Illicit Trade and Sovereign Credit Ratings
In light of the strong and widespread impacts of illicit trade on countries’ economic output and performance, a new report from the Transnational Alliance to Combat Illicit Trade (TRACIT) investigates whether a correlation can be established between individual countries’ creditworthiness and their vulnerability to illicit trade. The report compares the credit ratings attributed by S&P Global, Fitch Group and Moody's and the scores attributed by the Global Illicit Trade Environment Index, and finds that countries that are poorly equipped to tackle illicit trade also suffer from poor credit worthiness.
Illicit trade has a direct negative impact on the very economic, social, and institutional risk factors that credit rating agencies evaluate to determine countries’ ability to honor their debt. The corruption, crime, human trafficking, money laundering, and environmental degradation connected with illicit trade all combine to weaken a country’s economic, financial and institutional stability that underpin its credit ratings.
Correcting the regulatory environment and economic circumstances that enable illicit trade can improve the environment upon which a country’s credit ratings are based.

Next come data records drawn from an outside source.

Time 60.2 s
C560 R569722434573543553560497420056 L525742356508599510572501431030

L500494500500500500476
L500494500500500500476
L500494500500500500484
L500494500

Governments should prioritize and increase efforts to combat illicit trade, and the underlying conditions that facilitate it, because of the severe repercussions it has on society, the economy, and development, and because it is in their own financial interest to do so.

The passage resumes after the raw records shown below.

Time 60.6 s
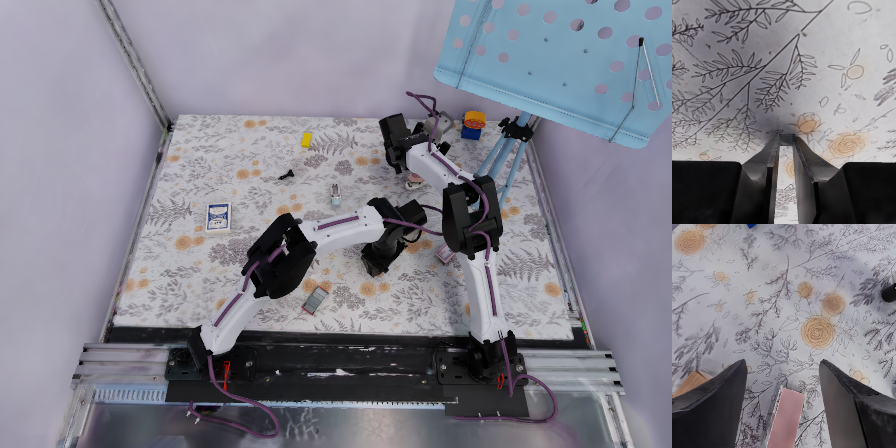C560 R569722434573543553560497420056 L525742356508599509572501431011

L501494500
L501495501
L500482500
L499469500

Launch event: Roundtable discussion on the link between illicit trade and sovereign credit ratings
The report "The Link Between Illicit Trade and Sovereign Credit Ratings" was launched at virtual panel discussion on 20 January 2021.
The webinar addressed the interrelationship between illicit trade, good governance, and the investment climate at a national level and explored solutions available to prioritize and intensify an anti-illicit trade agenda at the national level.